In 2004, Anni Lanz received an honorary doctorate from the Faculty of Law of the University of Basel.
"The Faculty of Law thus honors Anni Lanz's tireless commitment to the implementation of human rights at national and international level, especially in the area of asylum law and women's rights. The laudation states that in her professional and voluntary work, Ms. Lanz consistently puts the law at the service of real people and, in addition to her lobbying work, also provides concrete help at all times."

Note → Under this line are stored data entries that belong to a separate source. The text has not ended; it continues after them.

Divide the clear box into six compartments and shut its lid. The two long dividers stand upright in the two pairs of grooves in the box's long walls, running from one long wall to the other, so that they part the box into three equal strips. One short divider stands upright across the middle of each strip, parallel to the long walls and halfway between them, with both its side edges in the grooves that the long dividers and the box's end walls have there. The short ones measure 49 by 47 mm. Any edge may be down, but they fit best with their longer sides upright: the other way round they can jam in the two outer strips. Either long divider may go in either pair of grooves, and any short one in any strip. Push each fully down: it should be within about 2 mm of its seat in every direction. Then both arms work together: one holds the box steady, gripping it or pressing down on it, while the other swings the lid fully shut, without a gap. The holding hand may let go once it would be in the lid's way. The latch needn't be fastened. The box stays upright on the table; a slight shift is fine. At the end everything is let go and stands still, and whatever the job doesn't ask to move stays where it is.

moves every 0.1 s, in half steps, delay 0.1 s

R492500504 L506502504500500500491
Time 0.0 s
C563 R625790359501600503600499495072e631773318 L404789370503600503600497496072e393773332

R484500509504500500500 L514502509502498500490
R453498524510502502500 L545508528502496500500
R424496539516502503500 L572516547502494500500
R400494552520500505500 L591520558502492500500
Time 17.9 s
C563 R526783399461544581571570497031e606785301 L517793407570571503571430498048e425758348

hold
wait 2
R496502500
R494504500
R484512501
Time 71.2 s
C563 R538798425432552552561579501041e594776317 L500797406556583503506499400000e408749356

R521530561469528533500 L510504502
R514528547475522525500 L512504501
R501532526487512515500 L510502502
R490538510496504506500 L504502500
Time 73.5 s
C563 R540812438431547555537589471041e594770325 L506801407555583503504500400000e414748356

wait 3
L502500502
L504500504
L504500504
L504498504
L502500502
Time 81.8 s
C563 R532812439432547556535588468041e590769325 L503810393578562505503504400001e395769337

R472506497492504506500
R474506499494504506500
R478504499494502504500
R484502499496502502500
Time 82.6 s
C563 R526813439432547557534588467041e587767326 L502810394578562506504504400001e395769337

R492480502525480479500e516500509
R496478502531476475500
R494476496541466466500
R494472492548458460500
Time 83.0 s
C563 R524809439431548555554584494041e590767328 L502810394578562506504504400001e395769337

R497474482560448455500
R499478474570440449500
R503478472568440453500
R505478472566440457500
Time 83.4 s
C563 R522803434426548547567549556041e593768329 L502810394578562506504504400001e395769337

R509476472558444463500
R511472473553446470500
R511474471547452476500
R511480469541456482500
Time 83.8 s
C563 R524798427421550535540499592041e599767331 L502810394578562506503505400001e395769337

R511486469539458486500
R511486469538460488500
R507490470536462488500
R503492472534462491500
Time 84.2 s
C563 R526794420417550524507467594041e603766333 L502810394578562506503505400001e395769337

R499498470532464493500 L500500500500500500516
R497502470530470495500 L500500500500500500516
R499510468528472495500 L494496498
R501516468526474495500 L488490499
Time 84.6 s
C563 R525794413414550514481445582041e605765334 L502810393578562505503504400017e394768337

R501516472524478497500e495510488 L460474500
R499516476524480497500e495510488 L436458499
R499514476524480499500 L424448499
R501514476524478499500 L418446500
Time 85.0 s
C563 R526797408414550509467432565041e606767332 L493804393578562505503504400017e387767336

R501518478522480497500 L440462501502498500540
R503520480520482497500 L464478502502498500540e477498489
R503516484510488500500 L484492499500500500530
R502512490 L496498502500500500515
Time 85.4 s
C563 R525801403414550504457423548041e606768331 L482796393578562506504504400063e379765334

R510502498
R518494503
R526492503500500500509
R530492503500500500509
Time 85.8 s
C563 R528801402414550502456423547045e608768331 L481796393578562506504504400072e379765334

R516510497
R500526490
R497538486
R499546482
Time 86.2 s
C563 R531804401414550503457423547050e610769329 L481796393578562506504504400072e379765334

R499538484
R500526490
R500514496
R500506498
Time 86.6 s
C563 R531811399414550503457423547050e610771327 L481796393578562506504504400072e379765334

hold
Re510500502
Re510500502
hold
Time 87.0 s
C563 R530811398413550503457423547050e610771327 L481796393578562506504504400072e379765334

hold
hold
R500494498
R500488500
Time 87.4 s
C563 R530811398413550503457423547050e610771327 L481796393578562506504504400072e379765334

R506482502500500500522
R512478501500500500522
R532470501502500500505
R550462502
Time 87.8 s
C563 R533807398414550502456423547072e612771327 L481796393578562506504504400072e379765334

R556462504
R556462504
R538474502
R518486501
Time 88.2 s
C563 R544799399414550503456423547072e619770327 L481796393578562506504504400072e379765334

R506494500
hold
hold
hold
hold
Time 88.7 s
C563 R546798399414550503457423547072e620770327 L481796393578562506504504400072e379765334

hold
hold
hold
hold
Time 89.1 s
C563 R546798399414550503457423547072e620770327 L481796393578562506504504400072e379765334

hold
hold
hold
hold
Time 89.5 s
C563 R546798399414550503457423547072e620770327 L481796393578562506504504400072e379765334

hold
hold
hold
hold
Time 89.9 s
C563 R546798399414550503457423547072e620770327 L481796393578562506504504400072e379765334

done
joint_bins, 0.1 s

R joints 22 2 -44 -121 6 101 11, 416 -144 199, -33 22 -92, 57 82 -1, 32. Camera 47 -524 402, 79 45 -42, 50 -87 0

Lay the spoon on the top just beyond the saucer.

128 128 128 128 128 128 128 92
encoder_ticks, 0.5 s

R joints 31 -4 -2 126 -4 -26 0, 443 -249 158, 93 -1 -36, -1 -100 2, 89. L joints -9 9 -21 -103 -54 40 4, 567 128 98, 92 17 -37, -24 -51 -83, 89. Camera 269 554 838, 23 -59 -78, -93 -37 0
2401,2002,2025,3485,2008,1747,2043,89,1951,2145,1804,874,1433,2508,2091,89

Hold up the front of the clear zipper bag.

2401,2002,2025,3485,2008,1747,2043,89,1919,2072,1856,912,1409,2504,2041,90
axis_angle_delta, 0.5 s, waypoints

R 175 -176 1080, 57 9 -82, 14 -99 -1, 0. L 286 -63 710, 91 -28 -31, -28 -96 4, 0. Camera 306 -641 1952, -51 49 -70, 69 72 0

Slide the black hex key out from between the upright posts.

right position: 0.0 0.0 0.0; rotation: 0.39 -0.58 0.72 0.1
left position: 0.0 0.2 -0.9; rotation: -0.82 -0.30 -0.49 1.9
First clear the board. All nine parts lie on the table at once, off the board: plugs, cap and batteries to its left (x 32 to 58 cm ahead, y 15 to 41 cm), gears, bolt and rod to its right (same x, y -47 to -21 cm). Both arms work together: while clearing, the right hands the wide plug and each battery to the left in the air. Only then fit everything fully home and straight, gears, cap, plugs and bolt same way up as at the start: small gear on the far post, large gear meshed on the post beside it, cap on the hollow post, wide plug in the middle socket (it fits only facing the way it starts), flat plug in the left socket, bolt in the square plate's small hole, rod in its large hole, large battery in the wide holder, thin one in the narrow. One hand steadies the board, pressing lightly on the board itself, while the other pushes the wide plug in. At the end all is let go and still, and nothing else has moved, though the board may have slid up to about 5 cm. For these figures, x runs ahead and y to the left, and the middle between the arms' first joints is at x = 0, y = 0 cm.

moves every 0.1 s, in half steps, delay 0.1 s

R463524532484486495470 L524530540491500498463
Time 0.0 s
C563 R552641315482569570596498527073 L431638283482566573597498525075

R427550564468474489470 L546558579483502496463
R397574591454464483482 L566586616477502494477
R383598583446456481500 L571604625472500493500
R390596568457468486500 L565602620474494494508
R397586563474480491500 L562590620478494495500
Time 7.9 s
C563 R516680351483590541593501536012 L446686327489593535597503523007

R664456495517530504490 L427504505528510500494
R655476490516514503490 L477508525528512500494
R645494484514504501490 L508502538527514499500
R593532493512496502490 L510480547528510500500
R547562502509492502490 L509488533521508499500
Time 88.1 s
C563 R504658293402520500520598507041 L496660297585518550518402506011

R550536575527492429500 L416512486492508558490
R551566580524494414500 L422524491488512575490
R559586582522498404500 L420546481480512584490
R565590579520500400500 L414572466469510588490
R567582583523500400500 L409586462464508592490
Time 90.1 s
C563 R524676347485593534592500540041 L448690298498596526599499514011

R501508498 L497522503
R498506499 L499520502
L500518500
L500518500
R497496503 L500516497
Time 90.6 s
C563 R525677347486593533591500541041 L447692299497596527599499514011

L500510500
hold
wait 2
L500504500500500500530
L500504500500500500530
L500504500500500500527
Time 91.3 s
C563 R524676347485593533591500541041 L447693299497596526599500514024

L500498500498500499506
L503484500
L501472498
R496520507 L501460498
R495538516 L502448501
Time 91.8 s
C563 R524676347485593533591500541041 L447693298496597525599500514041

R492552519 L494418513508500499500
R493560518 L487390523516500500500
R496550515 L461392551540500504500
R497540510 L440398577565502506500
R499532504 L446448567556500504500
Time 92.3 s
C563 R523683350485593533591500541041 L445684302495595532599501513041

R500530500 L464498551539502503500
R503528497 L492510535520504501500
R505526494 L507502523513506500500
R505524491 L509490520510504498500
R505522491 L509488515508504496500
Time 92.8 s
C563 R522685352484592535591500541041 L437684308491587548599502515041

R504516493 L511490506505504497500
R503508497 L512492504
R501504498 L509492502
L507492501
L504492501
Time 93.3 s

Her commitment was also recognized when she was nominated as one of five Swiss women in the 1000 Women for the Nobel Peace Prize 2005 project.

In 2007, Anni Lanz received the Fischhof Prize, which is awarded by the Foundation against Racism and Anti-Semitism (GRA) and the Society for Minorities in Switzerland (GMS).

In 2022, Anni Lanz received the Prix Courage Lifetime Award with the justification: "For almost 40 years, Anni Lanz has been fighting for people on the run."